Alberto percebeu que a conversa retornava perigosamente para o contrabando e apressou-se em sair. Apertou a mão de Sandrinha e perguntou:
_ Posso usar os seus conhecimentos na tomada de alguns depoimentos? Confesso que estou meio perdido. Minha vida era a que viram, e agora, o disco virou, totalmente.
_ Eu me envolvi com alguns casos, mas coisas de marginais comuns, de corrupção ou causas trabalhistas, tráfico de entorpecentes ou contrabando, mas coisas de lendas indígenas, confesso que não acreditava passassem de histórias infantis ou de folclore.
_ Então, acho que é meu dever advertir... Preparem-se para algumas surpresas e emoções, quando amanhecer. Até logo mais!

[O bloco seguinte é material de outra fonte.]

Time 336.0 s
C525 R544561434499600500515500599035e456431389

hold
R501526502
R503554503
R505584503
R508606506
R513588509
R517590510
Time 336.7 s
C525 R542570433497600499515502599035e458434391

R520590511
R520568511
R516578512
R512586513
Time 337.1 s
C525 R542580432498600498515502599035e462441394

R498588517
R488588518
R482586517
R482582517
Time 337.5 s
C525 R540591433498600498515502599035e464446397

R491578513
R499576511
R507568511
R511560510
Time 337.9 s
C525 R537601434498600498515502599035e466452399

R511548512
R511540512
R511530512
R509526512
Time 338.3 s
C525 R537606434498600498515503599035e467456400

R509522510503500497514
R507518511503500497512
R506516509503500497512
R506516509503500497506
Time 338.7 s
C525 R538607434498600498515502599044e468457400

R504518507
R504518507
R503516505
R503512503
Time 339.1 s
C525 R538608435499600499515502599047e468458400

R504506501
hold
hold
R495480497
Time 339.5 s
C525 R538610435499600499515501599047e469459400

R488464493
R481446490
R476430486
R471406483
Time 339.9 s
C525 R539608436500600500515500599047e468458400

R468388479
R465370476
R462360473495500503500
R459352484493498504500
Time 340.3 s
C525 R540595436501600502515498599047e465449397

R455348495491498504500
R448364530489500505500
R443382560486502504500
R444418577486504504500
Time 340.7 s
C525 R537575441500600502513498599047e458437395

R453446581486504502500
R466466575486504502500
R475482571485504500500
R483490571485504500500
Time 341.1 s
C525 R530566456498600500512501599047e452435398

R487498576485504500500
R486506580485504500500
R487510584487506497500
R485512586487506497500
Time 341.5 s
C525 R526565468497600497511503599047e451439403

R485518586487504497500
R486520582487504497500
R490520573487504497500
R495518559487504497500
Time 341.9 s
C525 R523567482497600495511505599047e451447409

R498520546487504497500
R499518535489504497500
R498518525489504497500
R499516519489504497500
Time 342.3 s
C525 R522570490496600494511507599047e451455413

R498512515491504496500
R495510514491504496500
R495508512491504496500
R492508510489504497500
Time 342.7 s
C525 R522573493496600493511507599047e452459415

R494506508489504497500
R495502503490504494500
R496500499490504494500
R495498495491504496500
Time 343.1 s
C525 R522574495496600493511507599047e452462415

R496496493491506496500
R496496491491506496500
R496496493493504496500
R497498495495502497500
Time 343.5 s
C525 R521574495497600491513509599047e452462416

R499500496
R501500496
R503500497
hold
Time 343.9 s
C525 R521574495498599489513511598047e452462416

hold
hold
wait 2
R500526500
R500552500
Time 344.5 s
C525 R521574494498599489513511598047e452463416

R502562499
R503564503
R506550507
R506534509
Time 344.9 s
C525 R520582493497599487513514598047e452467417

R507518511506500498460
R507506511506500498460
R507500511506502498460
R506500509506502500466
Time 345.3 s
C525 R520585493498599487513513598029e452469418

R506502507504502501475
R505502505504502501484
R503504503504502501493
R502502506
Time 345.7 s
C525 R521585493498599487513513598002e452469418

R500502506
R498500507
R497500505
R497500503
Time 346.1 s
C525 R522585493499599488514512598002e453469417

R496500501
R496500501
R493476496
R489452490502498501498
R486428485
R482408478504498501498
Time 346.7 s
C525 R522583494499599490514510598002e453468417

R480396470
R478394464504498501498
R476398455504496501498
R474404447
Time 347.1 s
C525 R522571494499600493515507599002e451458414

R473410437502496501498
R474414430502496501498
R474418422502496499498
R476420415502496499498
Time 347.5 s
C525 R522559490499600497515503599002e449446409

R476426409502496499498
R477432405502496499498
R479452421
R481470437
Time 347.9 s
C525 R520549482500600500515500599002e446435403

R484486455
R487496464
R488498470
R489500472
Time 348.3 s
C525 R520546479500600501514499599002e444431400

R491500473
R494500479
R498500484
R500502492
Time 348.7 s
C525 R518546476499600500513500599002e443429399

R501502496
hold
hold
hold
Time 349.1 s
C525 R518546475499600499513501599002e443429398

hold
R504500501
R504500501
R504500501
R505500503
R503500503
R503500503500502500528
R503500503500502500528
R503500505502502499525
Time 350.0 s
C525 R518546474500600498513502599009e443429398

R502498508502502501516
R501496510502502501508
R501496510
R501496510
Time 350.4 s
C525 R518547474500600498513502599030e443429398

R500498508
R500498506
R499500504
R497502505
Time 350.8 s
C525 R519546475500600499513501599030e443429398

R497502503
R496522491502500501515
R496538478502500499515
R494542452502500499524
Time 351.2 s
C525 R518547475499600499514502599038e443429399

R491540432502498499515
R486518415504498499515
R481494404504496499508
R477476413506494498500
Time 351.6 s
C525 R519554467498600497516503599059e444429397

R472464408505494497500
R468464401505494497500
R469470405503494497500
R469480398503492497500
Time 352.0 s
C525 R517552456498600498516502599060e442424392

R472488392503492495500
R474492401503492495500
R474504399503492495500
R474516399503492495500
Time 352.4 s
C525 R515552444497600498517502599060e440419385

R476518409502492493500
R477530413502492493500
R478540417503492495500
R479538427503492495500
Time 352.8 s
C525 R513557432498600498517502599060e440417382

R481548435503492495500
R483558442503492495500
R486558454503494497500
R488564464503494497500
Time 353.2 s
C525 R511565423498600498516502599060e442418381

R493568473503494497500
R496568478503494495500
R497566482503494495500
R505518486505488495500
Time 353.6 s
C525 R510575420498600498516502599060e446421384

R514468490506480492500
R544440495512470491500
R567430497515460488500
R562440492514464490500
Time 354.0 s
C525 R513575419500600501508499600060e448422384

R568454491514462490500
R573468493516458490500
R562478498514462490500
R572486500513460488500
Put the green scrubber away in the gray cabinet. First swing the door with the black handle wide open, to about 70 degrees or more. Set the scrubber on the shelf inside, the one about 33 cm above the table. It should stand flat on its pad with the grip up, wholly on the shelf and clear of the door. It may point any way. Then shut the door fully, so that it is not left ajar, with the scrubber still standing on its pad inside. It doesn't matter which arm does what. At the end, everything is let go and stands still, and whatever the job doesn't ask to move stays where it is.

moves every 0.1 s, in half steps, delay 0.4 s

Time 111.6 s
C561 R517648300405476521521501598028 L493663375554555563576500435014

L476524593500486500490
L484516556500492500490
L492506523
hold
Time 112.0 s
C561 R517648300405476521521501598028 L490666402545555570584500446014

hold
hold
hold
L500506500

Na madrugada, os viajantes mal conseguiram conciliar o sono, que foi povoado de estranhos fantasmas, conforme o sentimento despertado em cada um. O Dr. Carlos viu-se dentro de um labirinto de ferro, cheio de válvulas e totalmente inundado. Ao seu lado, Boni se afogando, quando Alberto chegou com mão salvadora e o retirou. A fisionomia do gerente transformou-se na de outra pessoa muito conhecida, que ele não conseguia identificar. Por trás ocultava-se outra que ele sabia quem era, mas a identidade era uma incógnita. A Sr.a Sandra encontrou-se no colégio que dirigia, conduzindo um seminário de Educação Sexual, onde tentava levar os conhecimentos adquiridos na curta palestra, mas cada vez que tentava dizer alguma coisa, ouvia vozes que não conseguia identificar, dizendo que os conceitos estavam superados, que em plena era da Informática os critérios não deviam mais ser ditados pela emoção sentimentalista, mas pelo equilíbrio racional. Ouvia, como a fazer chacota dos seus objetivos, risos, gargalhadas ensurdecedoras, que a faziam revolver-se na cama, só recobrando o domínio de si quando acordava e se dava conta de que era apenas fruto da imaginação. Sandrinha, logo que se deitou, viu-se numa pacata aldeia indígena, usando trajes característicos, quando, inesperadamente, foi atacada por Roberto, encarapitado no alto de uma pá carregadeira. Tentou fugir, mas as pernas não obedeciam e a máquina ameaçadora avançava qual terrível dinossauro mecânico, para esmagá-la, quando surgiu Alberto tocando na guitarra uma guarânia tão suave que o monstro foi perdendo lentamente a brutalidade e se acomodando, até que o possante motor passou a ronronar suavemente, como um afável gatinho.